DX9 - same size and case as a DX7, this original partner to the DX7 was an odd part of the range as it was a four operator synth without velocity. This makes it much easier to understand but also eventually quite limited. Expect to pick one up for next to nothing, although I personally would go for a DX21 or DX11 for a cheap 4 operator FM synth.

DX11 - part of the third wave of FM synths, a much more compact keyboard and now multi-timbral. Effectively a keyboard version of the TX81Z module, which strangely came out long before the DX11. Four operator but with additional waveforms other than sine waves, this is the best bet of the cheaper FM synths.

DX21 - Part of the second wave of FM synths. At this point Yamaha had seemed to have decided that no-one was going to get the hang of programming these synths so they included 128 sounds in ROM that could be retrieved into the normal program locations. Only four operator the DX21 could, for the first time on an FM synth, produce splits and layers as well as having a chorus. Sadly velocity could only be sent via MIDI, as the keyboard fitted was not capable of sensing velocity itself.

DX27 - similar to the DX21 but without the split / layer facility. 192 presets in ROM that could be accessed directly and only needed to be put into user RAM if edited.

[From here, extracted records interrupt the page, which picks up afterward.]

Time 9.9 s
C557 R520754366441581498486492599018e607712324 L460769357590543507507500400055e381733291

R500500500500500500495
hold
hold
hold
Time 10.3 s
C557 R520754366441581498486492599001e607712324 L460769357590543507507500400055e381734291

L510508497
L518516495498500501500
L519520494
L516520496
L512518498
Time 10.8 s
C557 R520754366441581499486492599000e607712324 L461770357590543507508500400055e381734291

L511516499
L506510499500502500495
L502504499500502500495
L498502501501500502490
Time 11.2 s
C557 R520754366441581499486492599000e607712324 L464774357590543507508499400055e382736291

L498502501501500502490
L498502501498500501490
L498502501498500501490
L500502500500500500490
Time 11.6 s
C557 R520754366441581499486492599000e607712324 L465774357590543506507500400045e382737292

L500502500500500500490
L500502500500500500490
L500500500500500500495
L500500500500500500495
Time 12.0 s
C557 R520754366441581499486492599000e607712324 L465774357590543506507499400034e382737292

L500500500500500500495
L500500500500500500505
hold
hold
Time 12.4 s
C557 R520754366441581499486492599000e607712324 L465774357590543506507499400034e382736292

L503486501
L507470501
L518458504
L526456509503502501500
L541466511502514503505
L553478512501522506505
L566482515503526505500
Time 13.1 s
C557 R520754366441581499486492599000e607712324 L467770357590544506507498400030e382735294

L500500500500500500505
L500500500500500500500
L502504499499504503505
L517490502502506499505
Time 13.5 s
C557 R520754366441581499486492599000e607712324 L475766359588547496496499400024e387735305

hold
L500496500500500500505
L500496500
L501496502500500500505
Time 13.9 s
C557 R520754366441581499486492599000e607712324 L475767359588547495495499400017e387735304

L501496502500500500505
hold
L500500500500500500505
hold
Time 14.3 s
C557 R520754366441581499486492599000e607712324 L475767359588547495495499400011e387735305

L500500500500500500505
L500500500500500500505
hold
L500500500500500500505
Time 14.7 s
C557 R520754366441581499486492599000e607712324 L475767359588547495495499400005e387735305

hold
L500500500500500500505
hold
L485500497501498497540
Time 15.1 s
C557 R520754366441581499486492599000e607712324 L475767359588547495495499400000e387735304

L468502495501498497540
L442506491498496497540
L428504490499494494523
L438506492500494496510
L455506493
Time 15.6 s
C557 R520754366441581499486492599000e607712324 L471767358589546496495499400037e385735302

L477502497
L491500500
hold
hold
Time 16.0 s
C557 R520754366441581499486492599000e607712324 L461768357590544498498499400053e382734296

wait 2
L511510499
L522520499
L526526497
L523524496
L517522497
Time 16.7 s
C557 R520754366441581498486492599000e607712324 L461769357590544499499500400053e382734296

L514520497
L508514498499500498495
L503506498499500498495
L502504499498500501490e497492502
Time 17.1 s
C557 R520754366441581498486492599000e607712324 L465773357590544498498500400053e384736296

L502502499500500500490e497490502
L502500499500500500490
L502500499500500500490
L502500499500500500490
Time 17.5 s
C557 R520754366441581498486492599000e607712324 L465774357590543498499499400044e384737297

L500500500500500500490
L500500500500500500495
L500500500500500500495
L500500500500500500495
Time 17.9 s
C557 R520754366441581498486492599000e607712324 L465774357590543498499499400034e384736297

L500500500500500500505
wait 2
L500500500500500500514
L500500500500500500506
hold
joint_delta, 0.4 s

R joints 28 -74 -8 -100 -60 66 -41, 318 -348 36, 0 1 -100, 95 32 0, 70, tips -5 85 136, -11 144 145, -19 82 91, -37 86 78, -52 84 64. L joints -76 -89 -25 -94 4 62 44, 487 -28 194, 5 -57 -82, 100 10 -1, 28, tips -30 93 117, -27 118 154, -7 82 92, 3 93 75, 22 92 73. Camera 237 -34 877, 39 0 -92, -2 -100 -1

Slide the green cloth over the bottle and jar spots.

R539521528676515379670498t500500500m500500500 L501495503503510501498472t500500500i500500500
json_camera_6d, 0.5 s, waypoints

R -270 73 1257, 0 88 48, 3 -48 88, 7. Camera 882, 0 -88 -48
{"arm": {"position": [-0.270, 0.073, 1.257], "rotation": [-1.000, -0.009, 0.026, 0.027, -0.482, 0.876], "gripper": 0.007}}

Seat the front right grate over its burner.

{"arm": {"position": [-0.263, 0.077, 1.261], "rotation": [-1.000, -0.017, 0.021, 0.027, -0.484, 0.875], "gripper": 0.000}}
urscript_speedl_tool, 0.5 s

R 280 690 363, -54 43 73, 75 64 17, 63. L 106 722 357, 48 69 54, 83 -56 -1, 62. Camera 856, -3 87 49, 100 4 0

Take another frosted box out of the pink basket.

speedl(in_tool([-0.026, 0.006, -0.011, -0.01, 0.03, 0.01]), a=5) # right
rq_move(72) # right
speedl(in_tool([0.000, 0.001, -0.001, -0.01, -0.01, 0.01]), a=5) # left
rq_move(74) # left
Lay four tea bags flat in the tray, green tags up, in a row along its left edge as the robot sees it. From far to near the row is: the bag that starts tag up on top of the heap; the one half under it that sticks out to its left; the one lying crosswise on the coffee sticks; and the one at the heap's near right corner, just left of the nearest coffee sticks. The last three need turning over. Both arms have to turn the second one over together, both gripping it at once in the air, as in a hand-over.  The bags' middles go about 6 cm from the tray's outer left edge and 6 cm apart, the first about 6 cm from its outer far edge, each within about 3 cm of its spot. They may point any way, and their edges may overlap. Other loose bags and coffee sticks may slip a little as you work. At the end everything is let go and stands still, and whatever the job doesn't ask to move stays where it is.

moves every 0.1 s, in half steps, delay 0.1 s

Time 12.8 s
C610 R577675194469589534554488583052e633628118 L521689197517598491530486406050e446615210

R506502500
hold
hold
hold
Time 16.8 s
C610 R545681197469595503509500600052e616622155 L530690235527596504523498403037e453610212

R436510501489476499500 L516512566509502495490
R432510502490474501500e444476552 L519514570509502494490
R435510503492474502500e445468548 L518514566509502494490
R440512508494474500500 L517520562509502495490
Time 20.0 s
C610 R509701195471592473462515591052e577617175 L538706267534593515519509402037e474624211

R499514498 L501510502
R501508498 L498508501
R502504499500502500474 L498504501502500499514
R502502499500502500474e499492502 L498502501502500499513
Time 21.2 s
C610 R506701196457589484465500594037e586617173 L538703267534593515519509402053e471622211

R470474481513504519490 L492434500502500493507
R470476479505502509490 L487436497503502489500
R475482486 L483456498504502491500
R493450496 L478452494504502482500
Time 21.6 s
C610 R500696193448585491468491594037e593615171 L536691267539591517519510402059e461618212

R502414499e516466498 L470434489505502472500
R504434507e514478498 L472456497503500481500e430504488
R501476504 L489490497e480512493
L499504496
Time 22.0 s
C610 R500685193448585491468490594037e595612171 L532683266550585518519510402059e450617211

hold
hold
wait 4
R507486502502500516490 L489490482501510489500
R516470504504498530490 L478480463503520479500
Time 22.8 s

DX100 - mini-key version of the DX27 and could be used as a strap on MIDI remote keyboard, complete with conveniently placed real time controllers that fell to hand when being played standing up. Great fun - used to have one and regret selling it now.

TX816 - Has to be mentioned for the total overkill factor as this was a 19" rack mount setup with eight TF1 modules in it, each module was equivalent to a DX7. The only time I ever had a chance to use one of these it was being driven by a DX7 so that was equivalent to NINE seperate DX7's! As each TF1 can remember a tuning offset then calling up a patch on the DX7 controlling the rack would, through sysex, put the same patch in each TF1 but with the tuning offset intact. This results in truly monstrous sounds. Was also available as the TX216 with just two TF1 modules.

V50 - odd one out as although not a synth with 'DX' in it's model number this was the last of the pure FM synths and the only one that was a workstation. In effect this was two DX11's plus a drum machine, sequencer, disc recorder and effects.

Although Yamaha no longer produce a pure FM synth elements of FM turn up in some of their newer products. The range is diverse with some lower end products such as the SY35, TG33 as well as some of the high end products such as the SY77, SY99 and TG77. It should be noted that the SY77 and TG77 (the one I still use) was one of the few FM synths that also had a filter, allowing you to filter the results of the FM synthesis section (these two synths also have sample based AWM sources as well). The principle of operation of all DX keyboards, including the DX7, is called FM (which stand for Frequency Modulation) and the principles on which is based are remarkably simple. A practical example will help. Take ANY analogue synthesiser and patch a single VCO to the VCF, select a waveform that is low in harmonic content (on most synths this will be a triangle) and set the VCF so that it has no effect (ie Frequency = max, Resonance = min, all modulation = zero). Set the VCA / Envelope controls to give an organ style envelope. This is probably the most 'bland' sound you have ever programmed but this is equivalent to a DX7 carrier (the carrier is the sound that you can hear). If you now patch the LFO into the VCO at a speed of about 7Hz a pleasant vibrato should result (the LFO is equivalent to a DX7 modulator). This is FM at sub audio and is perceived by the ear / brain system as vibrato (no surprises yet). As the rate of the LFO is increased then the the change in the sound becomes perceived as a change of timbre instead of a change of pitch (this will depend on the frequecy range of your LFO). If you can patch another VCO (also sine / triangle) into the modulation input of the first VCO (often labelled 'Cross-Mod', 'Poly-Mod' or 'X-Mod') instead of the LFO then you will find this is a source of some fairly alarming bell like noises whose timbre depends on the relative volumes and frequencies of the two VCO's. A similar effect can be extracted from a self-oscillating VCF (a sine wave) being modulated by a VCO (sine or triangle). If you actually get round to trying this you will find that the resulting two oscillator system is fairly unstable and unpredictable (but good fun).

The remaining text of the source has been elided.